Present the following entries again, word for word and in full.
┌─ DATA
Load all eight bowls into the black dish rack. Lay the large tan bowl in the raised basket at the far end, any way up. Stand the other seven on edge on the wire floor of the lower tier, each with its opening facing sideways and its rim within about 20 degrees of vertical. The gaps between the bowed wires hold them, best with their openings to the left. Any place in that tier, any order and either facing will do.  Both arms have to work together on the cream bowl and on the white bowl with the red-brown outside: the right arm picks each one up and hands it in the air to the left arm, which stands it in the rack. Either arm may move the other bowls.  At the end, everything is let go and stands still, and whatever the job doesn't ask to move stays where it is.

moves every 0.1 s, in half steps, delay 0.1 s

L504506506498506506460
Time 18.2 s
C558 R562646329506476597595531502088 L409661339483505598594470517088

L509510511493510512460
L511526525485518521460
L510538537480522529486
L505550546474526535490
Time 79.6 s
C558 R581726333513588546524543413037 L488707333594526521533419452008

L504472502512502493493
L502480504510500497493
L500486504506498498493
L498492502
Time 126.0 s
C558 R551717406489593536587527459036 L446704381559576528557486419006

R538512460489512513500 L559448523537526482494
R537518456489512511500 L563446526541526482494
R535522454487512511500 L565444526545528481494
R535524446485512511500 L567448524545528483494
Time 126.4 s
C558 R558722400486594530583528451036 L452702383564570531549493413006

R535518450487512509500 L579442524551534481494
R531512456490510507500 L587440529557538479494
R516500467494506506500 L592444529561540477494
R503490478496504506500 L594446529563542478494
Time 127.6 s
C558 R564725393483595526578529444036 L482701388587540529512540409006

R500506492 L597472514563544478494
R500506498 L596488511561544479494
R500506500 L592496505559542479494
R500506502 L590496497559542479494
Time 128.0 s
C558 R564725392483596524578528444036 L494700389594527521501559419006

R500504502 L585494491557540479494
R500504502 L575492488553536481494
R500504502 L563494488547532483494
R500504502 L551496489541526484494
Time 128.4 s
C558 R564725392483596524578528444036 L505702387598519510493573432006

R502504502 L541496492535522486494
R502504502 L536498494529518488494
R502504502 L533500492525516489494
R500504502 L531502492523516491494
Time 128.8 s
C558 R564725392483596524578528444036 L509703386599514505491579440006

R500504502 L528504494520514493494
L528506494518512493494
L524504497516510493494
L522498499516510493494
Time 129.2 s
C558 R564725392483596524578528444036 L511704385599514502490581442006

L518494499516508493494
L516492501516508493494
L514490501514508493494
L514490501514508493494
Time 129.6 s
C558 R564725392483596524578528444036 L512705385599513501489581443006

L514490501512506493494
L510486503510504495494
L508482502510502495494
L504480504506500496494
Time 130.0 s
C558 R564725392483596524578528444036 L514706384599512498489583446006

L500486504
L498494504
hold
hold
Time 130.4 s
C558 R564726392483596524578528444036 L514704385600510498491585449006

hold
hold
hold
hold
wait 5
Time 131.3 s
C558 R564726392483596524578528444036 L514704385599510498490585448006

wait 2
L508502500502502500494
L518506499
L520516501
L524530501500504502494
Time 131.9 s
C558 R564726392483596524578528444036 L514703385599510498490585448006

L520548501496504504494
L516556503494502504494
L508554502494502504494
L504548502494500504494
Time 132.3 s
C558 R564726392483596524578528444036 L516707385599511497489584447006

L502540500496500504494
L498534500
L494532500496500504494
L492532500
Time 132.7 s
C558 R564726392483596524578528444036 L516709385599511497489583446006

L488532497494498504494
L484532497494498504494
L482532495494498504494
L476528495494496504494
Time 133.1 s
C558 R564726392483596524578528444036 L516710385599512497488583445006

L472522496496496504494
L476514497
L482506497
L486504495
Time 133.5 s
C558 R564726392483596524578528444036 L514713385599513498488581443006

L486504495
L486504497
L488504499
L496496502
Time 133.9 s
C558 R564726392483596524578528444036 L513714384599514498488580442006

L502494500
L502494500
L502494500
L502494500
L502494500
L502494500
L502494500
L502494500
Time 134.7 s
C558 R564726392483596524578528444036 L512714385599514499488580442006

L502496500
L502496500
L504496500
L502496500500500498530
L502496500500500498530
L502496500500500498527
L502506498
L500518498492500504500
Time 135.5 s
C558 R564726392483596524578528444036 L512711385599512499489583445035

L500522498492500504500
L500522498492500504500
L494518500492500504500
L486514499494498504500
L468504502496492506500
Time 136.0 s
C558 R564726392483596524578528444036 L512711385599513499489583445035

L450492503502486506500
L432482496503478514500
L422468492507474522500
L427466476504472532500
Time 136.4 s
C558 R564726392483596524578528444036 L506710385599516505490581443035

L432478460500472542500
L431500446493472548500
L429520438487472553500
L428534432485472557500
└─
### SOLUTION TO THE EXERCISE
Load all eight bowls into the black dish rack. Lay the large tan bowl in the raised basket at the far end, any way up. Stand the other seven on edge on the wire floor of the lower tier, each with its opening facing sideways and its rim within about 20 degrees of vertical. The gaps between the bowed wires hold them, best with their openings to the left. Any place in that tier, any order and either facing will do.  Both arms have to work together on the cream bowl and on the white bowl with the red-brown outside: the right arm picks each one up and hands it in the air to the left arm, which stands it in the rack. Either arm may move the other bowls.  At the end, everything is let go and stands still, and whatever the job doesn't ask to move stays where it is.

moves every 0.1 s, in half steps, delay 0.1 s

L504506506498506506460
Time 18.2 s
C558 R562646329506476597595531502088 L409661339483505598594470517088

L509510511493510512460
L511526525485518521460
L510538537480522529486
L505550546474526535490
Time 79.6 s
C558 R581726333513588546524543413037 L488707333594526521533419452008

L504472502512502493493
L502480504510500497493
L500486504506498498493
L498492502
Time 126.0 s
C558 R551717406489593536587527459036 L446704381559576528557486419006

R538512460489512513500 L559448523537526482494
R537518456489512511500 L563446526541526482494
R535522454487512511500 L565444526545528481494
R535524446485512511500 L567448524545528483494
Time 126.4 s
C558 R558722400486594530583528451036 L452702383564570531549493413006

R535518450487512509500 L579442524551534481494
R531512456490510507500 L587440529557538479494
R516500467494506506500 L592444529561540477494
R503490478496504506500 L594446529563542478494
Time 127.6 s
C558 R564725393483595526578529444036 L482701388587540529512540409006

R500506492 L597472514563544478494
R500506498 L596488511561544479494
R500506500 L592496505559542479494
R500506502 L590496497559542479494
Time 128.0 s
C558 R564725392483596524578528444036 L494700389594527521501559419006

R500504502 L585494491557540479494
R500504502 L575492488553536481494
R500504502 L563494488547532483494
R500504502 L551496489541526484494
Time 128.4 s
C558 R564725392483596524578528444036 L505702387598519510493573432006

R502504502 L541496492535522486494
R502504502 L536498494529518488494
R502504502 L533500492525516489494
R500504502 L531502492523516491494
Time 128.8 s
C558 R564725392483596524578528444036 L509703386599514505491579440006

R500504502 L528504494520514493494
L528506494518512493494
L524504497516510493494
L522498499516510493494
Time 129.2 s
C558 R564725392483596524578528444036 L511704385599514502490581442006

L518494499516508493494
L516492501516508493494
L514490501514508493494
L514490501514508493494
Time 129.6 s
C558 R564725392483596524578528444036 L512705385599513501489581443006

L514490501512506493494
L510486503510504495494
L508482502510502495494
L504480504506500496494
Time 130.0 s
C558 R564725392483596524578528444036 L514706384599512498489583446006

L500486504
L498494504
hold
hold
Time 130.4 s
C558 R564726392483596524578528444036 L514704385600510498491585449006

hold
hold
hold
hold
wait 5
Time 131.3 s
C558 R564726392483596524578528444036 L514704385599510498490585448006

wait 2
L508502500502502500494
L518506499
L520516501
L524530501500504502494
Time 131.9 s
C558 R564726392483596524578528444036 L514703385599510498490585448006

L520548501496504504494
L516556503494502504494
L508554502494502504494
L504548502494500504494
Time 132.3 s
C558 R564726392483596524578528444036 L516707385599511497489584447006

L502540500496500504494
L498534500
L494532500496500504494
L492532500
Time 132.7 s
C558 R564726392483596524578528444036 L516709385599511497489583446006

L488532497494498504494
L484532497494498504494
L482532495494498504494
L476528495494496504494
Time 133.1 s
C558 R564726392483596524578528444036 L516710385599512497488583445006

L472522496496496504494
L476514497
L482506497
L486504495
Time 133.5 s
C558 R564726392483596524578528444036 L514713385599513498488581443006

L486504495
L486504497
L488504499
L496496502
Time 133.9 s
C558 R564726392483596524578528444036 L513714384599514498488580442006

L502494500
L502494500
L502494500
L502494500
L502494500
L502494500
L502494500
L502494500
Time 134.7 s
C558 R564726392483596524578528444036 L512714385599514499488580442006

L502496500
L502496500
L504496500
L502496500500500498530
L502496500500500498530
L502496500500500498527
L502506498
L500518498492500504500
Time 135.5 s
C558 R564726392483596524578528444036 L512711385599512499489583445035

L500522498492500504500
L500522498492500504500
L494518500492500504500
L486514499494498504500
L468504502496492506500
Time 136.0 s
C558 R564726392483596524578528444036 L512711385599513499489583445035

L450492503502486506500
L432482496503478514500
L422468492507474522500
L427466476504472532500
Time 136.4 s
C558 R564726392483596524578528444036 L506710385599516505490581443035

L432478460500472542500
L431500446493472548500
L429520438487472553500
L428534432485472557500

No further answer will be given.